Wampum High School 1954-55 state championship team
Wampum High School 1954-55 state championship team.

Photo from left to right: Francis Bennett, Eugene Bennett, Joe Schnitski, Bob Mathews, Don Hennon, Coach Butler Hennon, John Melfi, John Grinnen, Eugene Swogger, Tom Galbreath, Gabby McMillan

Hennon adopted some unusual practice techniques, such as having his players wear galoshes, weighted jackets, and workmen’s gloves. Dribblers might be half-blinded by taped glasses. Hennon’s theory was that such handicaps in practice made things easier in the games.
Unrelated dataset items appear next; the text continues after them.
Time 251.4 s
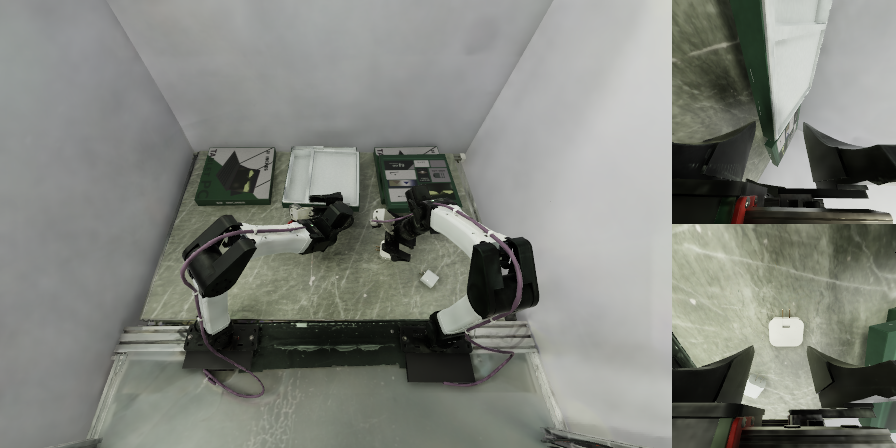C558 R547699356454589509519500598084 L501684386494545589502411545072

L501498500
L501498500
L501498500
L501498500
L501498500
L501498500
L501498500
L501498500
His methods were featured in a January 6, 1958 LIFE  magazine picture story (titled: Basketball Training Tricks Help High–Schoolers of Wampum, Pa. Swamp ’em), and later in a periodical in Russia where they were building an Olympic basketball program.

Lawrence County Historical Society Sports Hall of Fame Inductee – 1984

Don Hennon

Admirers who had watched him play muse about how much the three-point rule, which rewards long-distance shooting, would have benefited Don Hennon. He led Wampum to the first of its three state championships in 1955, when the team went 31-0 in its only undefeated season. He set a WPIAL, four-year scoring record (1951-55) of 2,376 points that endured until 1993.

At the University of Pittsburgh Hennon continued his high scoring and ball handling wizardry, and developed a hook shot to combat his taller opponents.

Don Hennon
Crop of page 85 of the 1959 Pitt student yearbook, the Owl.

Photo: The University of Pittsburgh Panthers basketball All-American Don Hennon drives around Duquesne University’s Bob Slobbodnik during a 71-56 Pitt victory in the Steel Bowl tournament on December 13, 1958.

In 1958, the country’s sportswriters and broadcasters selected him for the Associated Press All-American team (Consensus First Team), along with future NBA stars Wilt Chamberlain, Oscar Robertson, Elgin Baylor, and Guy Rogers.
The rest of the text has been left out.